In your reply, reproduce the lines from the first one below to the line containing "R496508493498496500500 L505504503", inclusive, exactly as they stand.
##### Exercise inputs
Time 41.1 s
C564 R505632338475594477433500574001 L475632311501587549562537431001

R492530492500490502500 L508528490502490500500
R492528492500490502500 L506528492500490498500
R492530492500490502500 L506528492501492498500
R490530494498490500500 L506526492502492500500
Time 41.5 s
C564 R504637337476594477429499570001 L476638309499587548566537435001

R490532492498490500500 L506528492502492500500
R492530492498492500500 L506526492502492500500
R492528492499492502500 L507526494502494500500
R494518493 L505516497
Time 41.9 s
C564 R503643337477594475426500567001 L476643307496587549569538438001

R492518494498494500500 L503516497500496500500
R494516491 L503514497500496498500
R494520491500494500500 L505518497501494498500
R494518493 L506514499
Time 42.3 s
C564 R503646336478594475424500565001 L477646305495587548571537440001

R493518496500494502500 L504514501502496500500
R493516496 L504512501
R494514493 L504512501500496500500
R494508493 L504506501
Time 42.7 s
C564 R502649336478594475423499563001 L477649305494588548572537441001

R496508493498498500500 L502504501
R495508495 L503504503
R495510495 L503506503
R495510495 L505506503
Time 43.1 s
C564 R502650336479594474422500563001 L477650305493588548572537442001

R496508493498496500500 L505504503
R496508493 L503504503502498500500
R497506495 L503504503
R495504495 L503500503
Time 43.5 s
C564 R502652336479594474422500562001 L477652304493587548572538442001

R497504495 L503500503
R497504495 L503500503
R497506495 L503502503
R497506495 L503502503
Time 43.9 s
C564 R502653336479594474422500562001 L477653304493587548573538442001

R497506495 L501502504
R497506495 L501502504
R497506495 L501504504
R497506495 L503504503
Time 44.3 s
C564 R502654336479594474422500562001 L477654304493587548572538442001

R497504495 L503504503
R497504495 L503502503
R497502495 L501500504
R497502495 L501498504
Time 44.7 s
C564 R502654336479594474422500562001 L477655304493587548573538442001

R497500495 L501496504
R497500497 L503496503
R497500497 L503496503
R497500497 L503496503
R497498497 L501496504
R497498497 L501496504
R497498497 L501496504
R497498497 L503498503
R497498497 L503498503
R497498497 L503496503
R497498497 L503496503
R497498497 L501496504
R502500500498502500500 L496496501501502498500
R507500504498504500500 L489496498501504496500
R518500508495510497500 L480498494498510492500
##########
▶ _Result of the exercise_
Time 41.1 s
C564 R505632338475594477433500574001 L475632311501587549562537431001

R492530492500490502500 L508528490502490500500
R492528492500490502500 L506528492500490498500
R492530492500490502500 L506528492501492498500
R490530494498490500500 L506526492502492500500
Time 41.5 s
C564 R504637337476594477429499570001 L476638309499587548566537435001

R490532492498490500500 L506528492502492500500
R492530492498492500500 L506526492502492500500
R492528492499492502500 L507526494502494500500
R494518493 L505516497
Time 41.9 s
C564 R503643337477594475426500567001 L476643307496587549569538438001

R492518494498494500500 L503516497500496500500
R494516491 L503514497500496498500
R494520491500494500500 L505518497501494498500
R494518493 L506514499
Time 42.3 s
C564 R503646336478594475424500565001 L477646305495587548571537440001

R493518496500494502500 L504514501502496500500
R493516496 L504512501
R494514493 L504512501500496500500
R494508493 L504506501
Time 42.7 s
C564 R502649336478594475423499563001 L477649305494588548572537441001

R496508493498498500500 L502504501
R495508495 L503504503
R495510495 L503506503
R495510495 L505506503
Time 43.1 s
C564 R502650336479594474422500563001 L477650305493588548572537442001

R496508493498496500500 L505504503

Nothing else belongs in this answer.